Updated: Apr 3, 2022

Eddie says things must change between us, that they can’t be as before.

“Because I’m not here anymore, not really.” He has tried to explain it in too many ways now and has reverted to one that is cryptic, imprecise.

“Then maybe you can stop moving the furniture,” I say, stepping out of the shower.

“Don’t change the subject, Alice.”

“I’m not sleeping in the goddamn living room, Eddie. Move the bed back.”

He’s been reading the latest book my mother bought me on grieving. I’m still in the first stage, he says, the one where I won’t believe it. I have given up arguing with him on this point. Because most ghosts - the real ones - you can’t actually see, and it lets you get on with things.

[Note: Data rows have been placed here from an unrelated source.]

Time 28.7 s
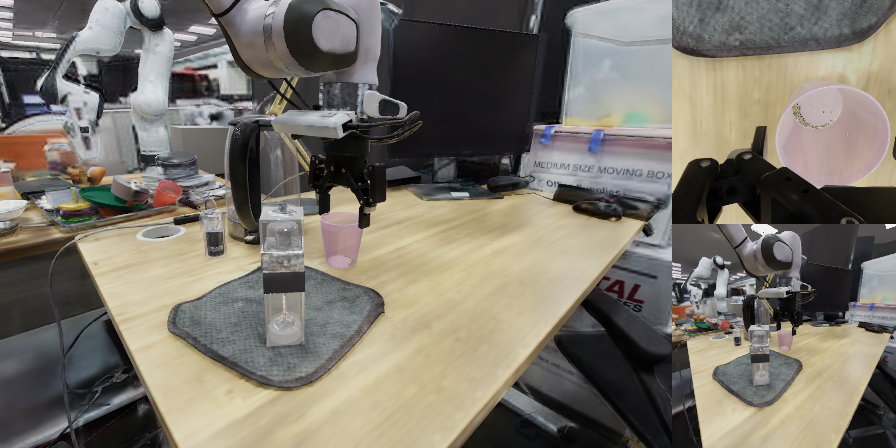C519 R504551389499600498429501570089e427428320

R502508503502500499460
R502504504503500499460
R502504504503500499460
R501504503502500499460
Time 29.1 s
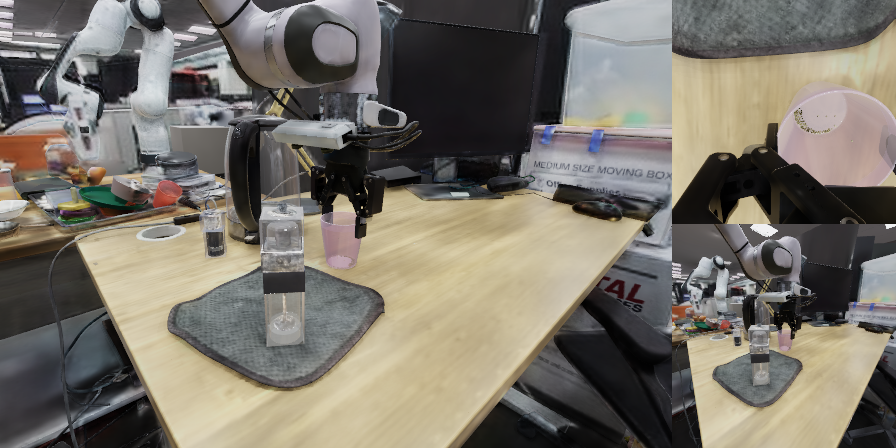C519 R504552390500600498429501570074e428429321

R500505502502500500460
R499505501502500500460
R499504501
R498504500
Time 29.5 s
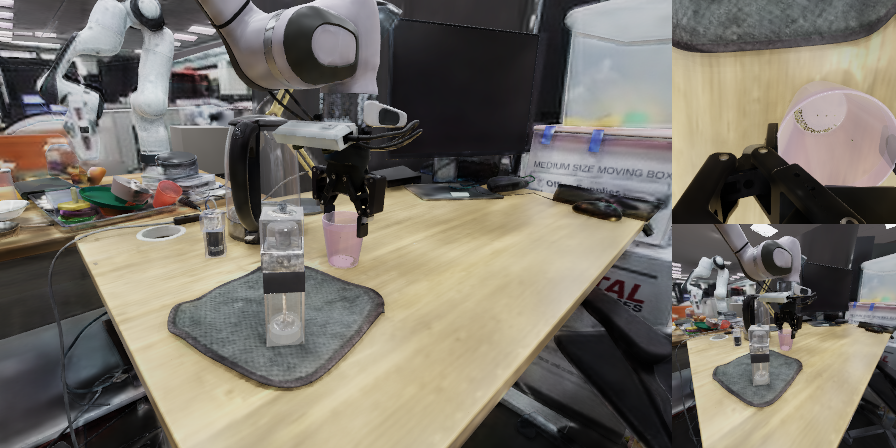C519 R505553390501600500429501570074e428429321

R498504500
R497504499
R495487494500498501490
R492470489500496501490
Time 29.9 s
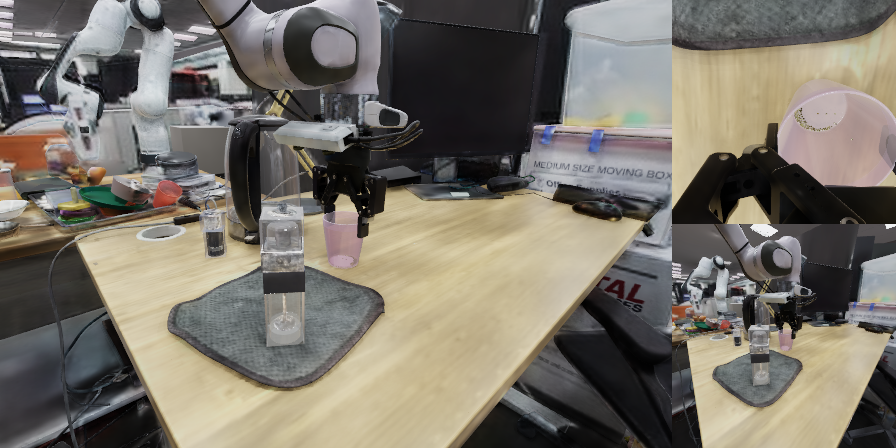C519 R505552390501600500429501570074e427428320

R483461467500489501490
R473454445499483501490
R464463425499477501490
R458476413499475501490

I made the mistake of asking my mother, asking her if she thought death was really the end. You need to stop talking about death, Alice. Reproach in her voice. People will think you’re fixated. She started buying me books that Eddie can calmly recount to me, waiting until part of me succumbs to the want for him to hold me, or sing to me the way he used to, to look tenderly at my nakedness as I undress.

At first, I thought I was squarely losing my marbles. Of course, I did. When he first was gone, I was sleeping in his clothes, cocooned in the oversized arms and legs, smelling what was left of his sweat. I told myself the pain and the longing were making me see things. But his scent left over time - the spicy cleanliness of it - and the muddy smell of life settled over top of it. He started appearing more frequently over the weeks until he was always here.

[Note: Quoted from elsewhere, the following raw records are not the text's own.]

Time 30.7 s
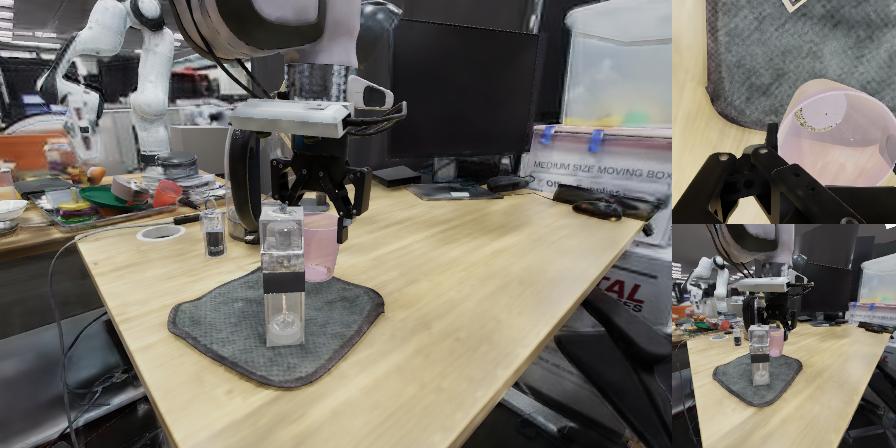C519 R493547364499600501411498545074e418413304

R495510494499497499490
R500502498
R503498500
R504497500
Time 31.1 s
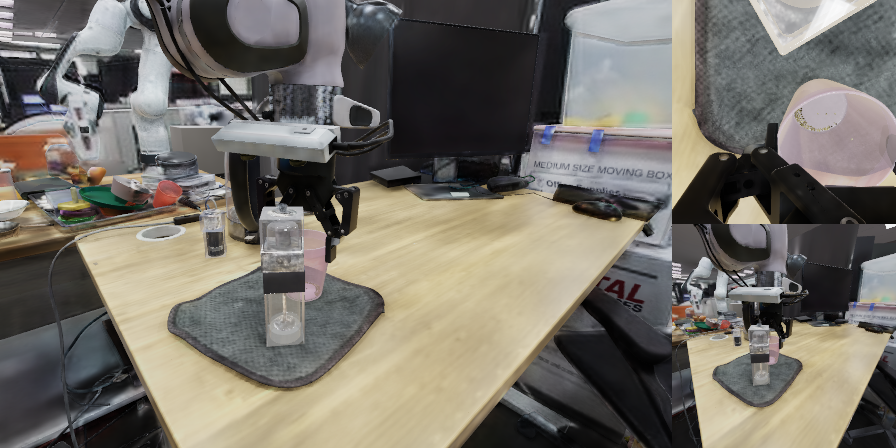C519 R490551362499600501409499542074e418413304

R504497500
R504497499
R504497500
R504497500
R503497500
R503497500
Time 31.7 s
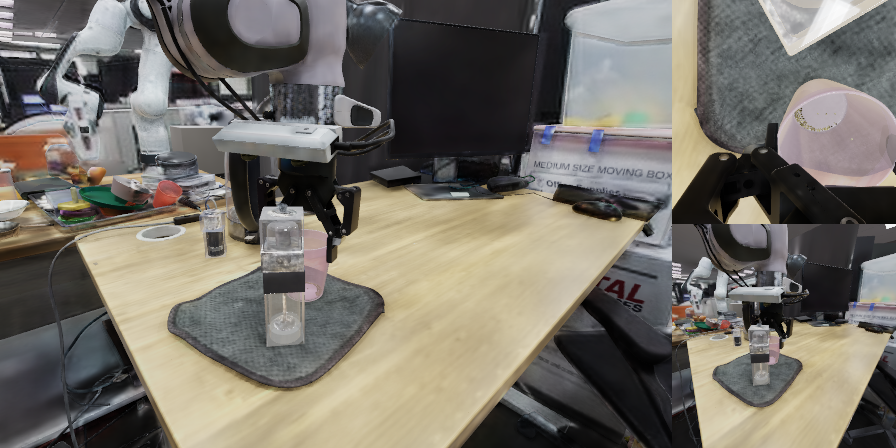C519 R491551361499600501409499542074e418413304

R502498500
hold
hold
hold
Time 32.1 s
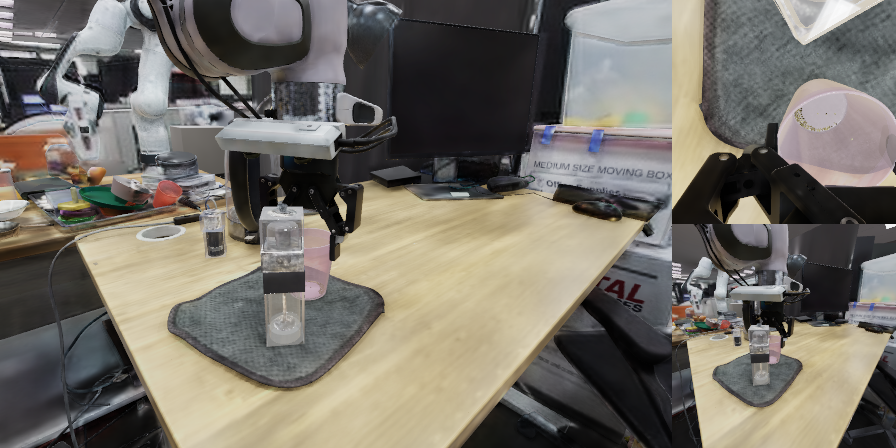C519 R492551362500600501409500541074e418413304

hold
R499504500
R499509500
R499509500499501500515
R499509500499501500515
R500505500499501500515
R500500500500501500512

He is cross-legged on the floor now with his back pressed to the wall, the crooked black curls of his hair fuzzing in the steam from the shower. His face can’t hurt me the way it used to. I notice today that its rounded, jutting bones, the soft mouth, don’t make the back of my throat itch quite as much as yesterday. And the heavy ache between my collarbones; that’s been gone for months now. I unearth clean scrubs from the laundry basket, impatiently shaking the wrinkles out of them.

“I need to go to work now,” I say.

He wants to keep talking, I can tell he’s ready to pout. But suddenly his teeth are showing, and he says “I’m thinking about getting a cat.”

I start to remind him he’s allergic to cats but stop myself. Because it is one of the things that is no longer true.

“You should go.” These words are thin now, worn to the point of meaninglessness.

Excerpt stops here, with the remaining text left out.